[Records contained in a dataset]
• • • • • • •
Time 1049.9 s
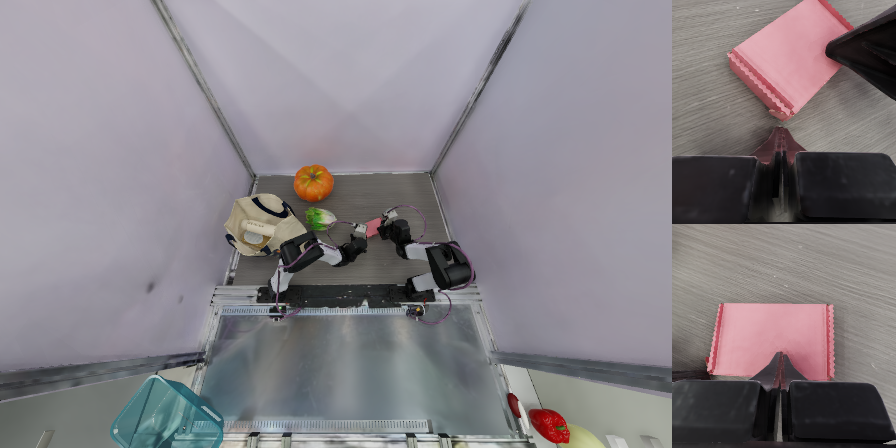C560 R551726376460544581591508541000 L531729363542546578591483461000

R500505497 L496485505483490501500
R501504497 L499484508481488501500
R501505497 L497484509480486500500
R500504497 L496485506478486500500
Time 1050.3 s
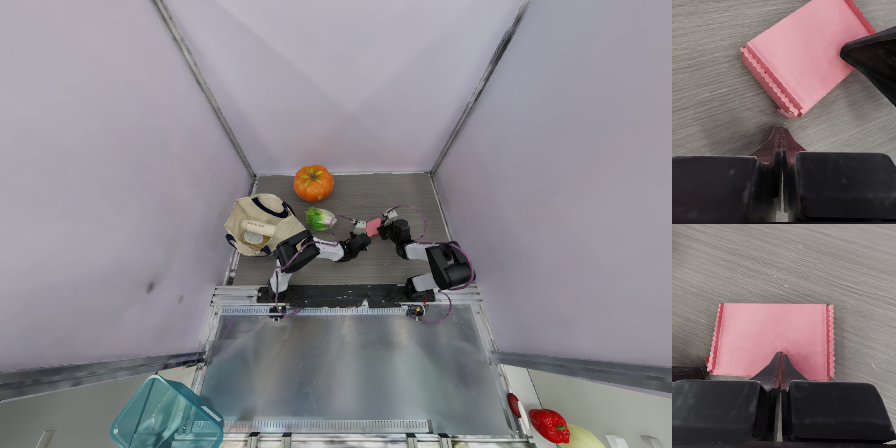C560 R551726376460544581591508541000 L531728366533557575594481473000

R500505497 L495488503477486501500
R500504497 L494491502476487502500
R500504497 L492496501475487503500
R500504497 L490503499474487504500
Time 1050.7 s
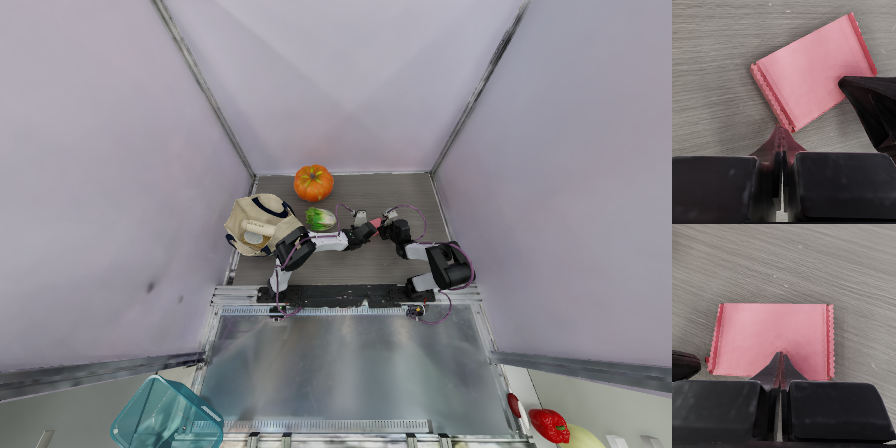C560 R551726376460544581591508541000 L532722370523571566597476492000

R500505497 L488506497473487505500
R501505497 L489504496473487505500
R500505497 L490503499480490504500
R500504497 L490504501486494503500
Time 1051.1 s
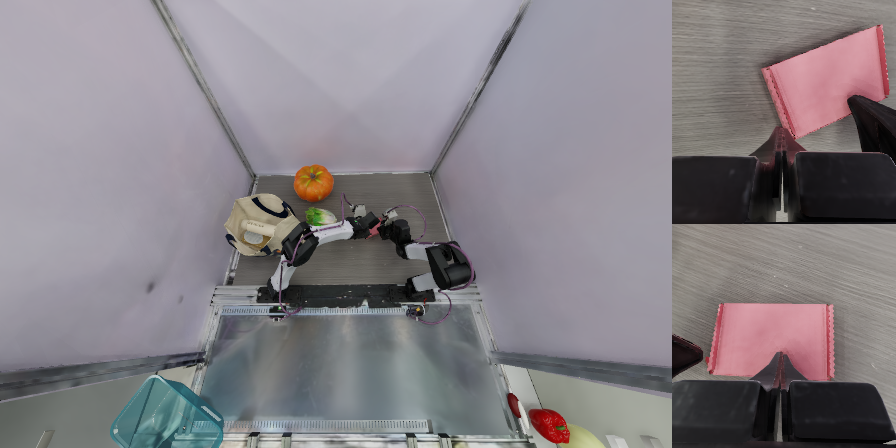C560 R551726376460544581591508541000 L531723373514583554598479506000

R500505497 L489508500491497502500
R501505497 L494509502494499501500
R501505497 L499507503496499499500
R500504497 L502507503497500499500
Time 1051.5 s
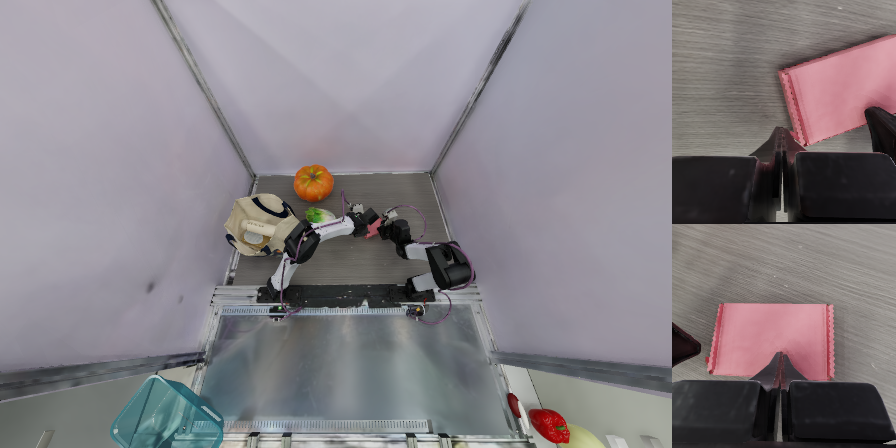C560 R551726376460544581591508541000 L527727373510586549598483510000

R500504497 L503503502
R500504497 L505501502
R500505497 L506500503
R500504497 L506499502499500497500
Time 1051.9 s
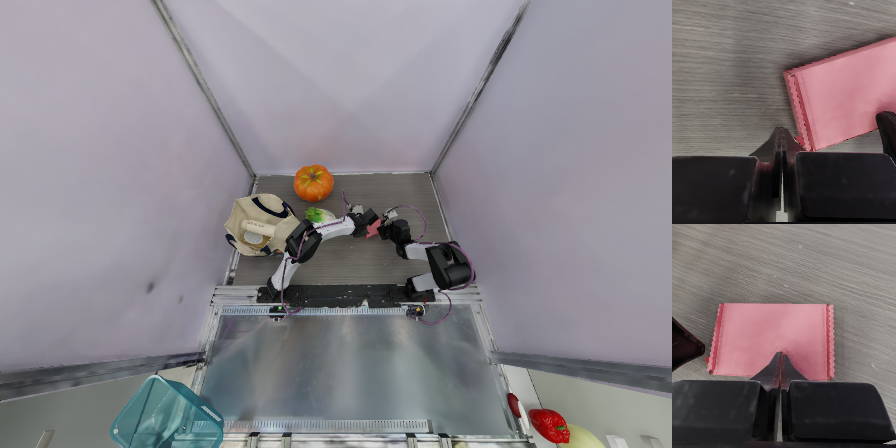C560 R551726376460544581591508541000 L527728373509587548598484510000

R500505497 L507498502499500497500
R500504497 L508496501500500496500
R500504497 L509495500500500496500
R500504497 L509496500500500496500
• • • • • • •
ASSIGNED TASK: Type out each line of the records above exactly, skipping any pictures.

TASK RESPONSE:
Time 1049.9 s
C560 R551726376460544581591508541000 L531729363542546578591483461000

R500505497 L496485505483490501500
R501504497 L499484508481488501500
R501505497 L497484509480486500500
R500504497 L496485506478486500500
Time 1050.3 s
C560 R551726376460544581591508541000 L531728366533557575594481473000

R500505497 L495488503477486501500
R500504497 L494491502476487502500
R500504497 L492496501475487503500
R500504497 L490503499474487504500
Time 1050.7 s
C560 R551726376460544581591508541000 L532722370523571566597476492000

R500505497 L488506497473487505500
R501505497 L489504496473487505500
R500505497 L490503499480490504500
R500504497 L490504501486494503500
Time 1051.1 s
C560 R551726376460544581591508541000 L531723373514583554598479506000

R500505497 L489508500491497502500
R501505497 L494509502494499501500
R501505497 L499507503496499499500
R500504497 L502507503497500499500
Time 1051.5 s
C560 R551726376460544581591508541000 L527727373510586549598483510000

R500504497 L503503502
R500504497 L505501502
R500505497 L506500503
R500504497 L506499502499500497500
Time 1051.9 s
C560 R551726376460544581591508541000 L527728373509587548598484510000

R500505497 L507498502499500497500
R500504497 L508496501500500496500
R500504497 L509495500500500496500
R500504497 L509496500500500496500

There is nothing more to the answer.